Jean, c’était une chose, un petit truc qu’il s’était trouvé, histoire de mettre un peu de fantaisie, un truc un peu « artiste », un bazar pittoresque qu’on aimerait raconter plus tard, une toquade d’oublié, un caprice de sans-gains. Le groupe était vide, pas encore un ouvrier, une ouvrière, pas de brigadier ni de contremaître, un groupe plongé dans le noir-huile et dans l’haleine grasse de l’intervalle, dans la stupeur du silence suspendu entre deux équipes.
Alors, une à une, il allumait les grosses lampes qui éclairaient les doubles rangées de machines. Puis, une à une, il les mettait en marche, successivement et, pour finir, toutes à la fois, elles chantaient pour lui la rengaine insensée du Métal et de l’Acier.
Boum-Boum-Pratch-Pratch-Kling-Klang-Bang-Bang-Boum-Boum-Pratch-Pratch-Kling-Klan
Et ça crissait, grinçait, circulait, stridulait, vrombissait, les courroies et les câbles, ces filins d’acier, les amarres de son existence, toutes ces longues rênes qui s’étaient enroulées autour de sa vie sans même arriver à l’étrangler, qu’il maitrisait enfin...enfin...Et vroum patch- Prrrèèèèèèpîîîîî-et plaffff...pîîîî^... Ces presses qui laminaient, bourraient, bourraient encore et encore, les poussées vers le haut, la chute brutale, l’écrasement à vide, ces manurhin royales aux mouvements séquentiels, les aléseuses-fraiseuses allemande à déplacement linéaire, tous ces engins, ces instruments, ces dispositifs, ces automates vivants à cinématique continue, vroup – vroup- tchiling –tchiling-tcchhhh-tccchhh-tcccchhh- déformation des visages, assemblage des corps, décomposition et dissolution des gestes devenu ombres, anéantissement de la matière, aplatissement des pièces, épatement des vies...Toutes ces sortes de mécanismes, ces appareils brûlants, frénétiques, qui tournaient dans sa tête comme des roulements à bille exaltés et échauffés à en devenir l’âme, l’âme et le corps, l’âme et le corps de sa tête morcelée, ce corps, cette âme, vannés depuis toujours, épuisés d’avant sa naissance, épuisement de l’épuisement et tout ce tintamarre métallique qui pistonnait, fumait à qui mieux-mieux dans les cylindres, qui déroulait ces bobines en fusion, pendant que lui seul dans cette partie ouest de l’usine vilebrequinait à nouveau sur une cigarette qu’il aurait voulu en fonte.

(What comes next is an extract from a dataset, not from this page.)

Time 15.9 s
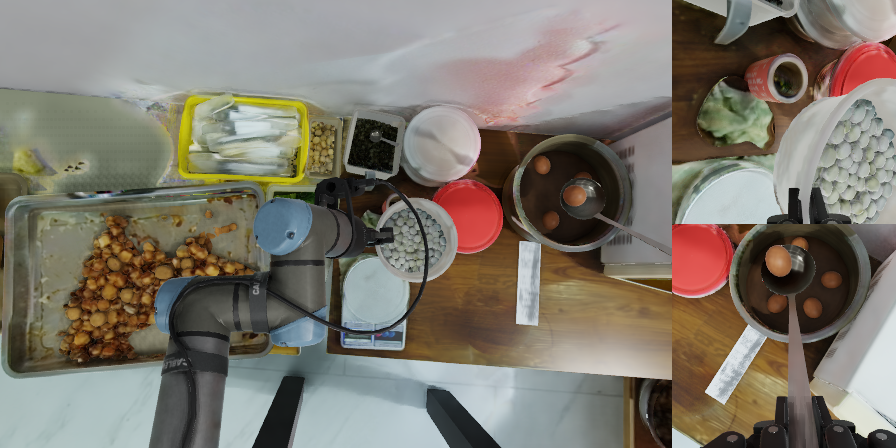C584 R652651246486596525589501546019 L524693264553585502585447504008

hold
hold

Et puis tous...Tous ces...Ces.... Et vroum patch- Prrrèèèèèèpîîîîî-et plaffff...pîîîî^... Et vroum patch- Prrrèèèèèèpîîîîî-et plaffff...pîîîî^... Et vroum patch- Prrrèèèèèèpîîîîî-et plaffff...pîîîî^... ces grondements graves qui résonnaient sur le métal froid, et puis ce souffle, cet hymne grandiose qui le portait jusqu’au-delà des charpentes métalliques, plus loin que tout, plus loin que le dégoût.
La fabrique devenait un vaisseau sanglant, une caravelle saignante, survolant les villes rouges nuits, à la proue de bronze, crachant des fumeroles empoisonnées de ses sabords abolis, et par dessus, mille ponts mêlés, les mille impasses omniprésentes de l’amour et de la haine, le bateau-usine sur tout l’horizon, sur toutes les terres, qui noient tous les abris de son ombre aigre et âcre avec ses courtines remplies de misères et de fourneaux carbonisés, au dessus des peuples mourants, des générations entières, en strates successives, images impalpables dansant comme des diablotins livides sur les murs du soufre, jeunesses bouffées par les acides purpurins, navire-amiral qui hèle le ciel de son enfer, cinglant à travers les siècles vers des lointains sans ports , belluaires ahanant dans ce panthéon lumineux des obscurs, sur des houles de boulons, s’agitant sur des trombes de foreuses, de marteaux, de lime, les voiles gonflées de feu et de fer, et à la hune, toujours, toujours, la vieille sirène qui hurlait Terre ! Terre ! Terre s’il vous plait !!
Et pendant que les capitaines absents, endormis dans leurs rêves d’absolus martelés, menaient une ronde infernale et grotesque autour des cadavres pourrissants des hommes d’équipage, lui, il souriait.
Il était bien. Il était chez lui.
Il mit son crayon en bouche, repoussa une mèche de cheveux qui lui gênait la vue. Sept heures. Il avait à peine commencé.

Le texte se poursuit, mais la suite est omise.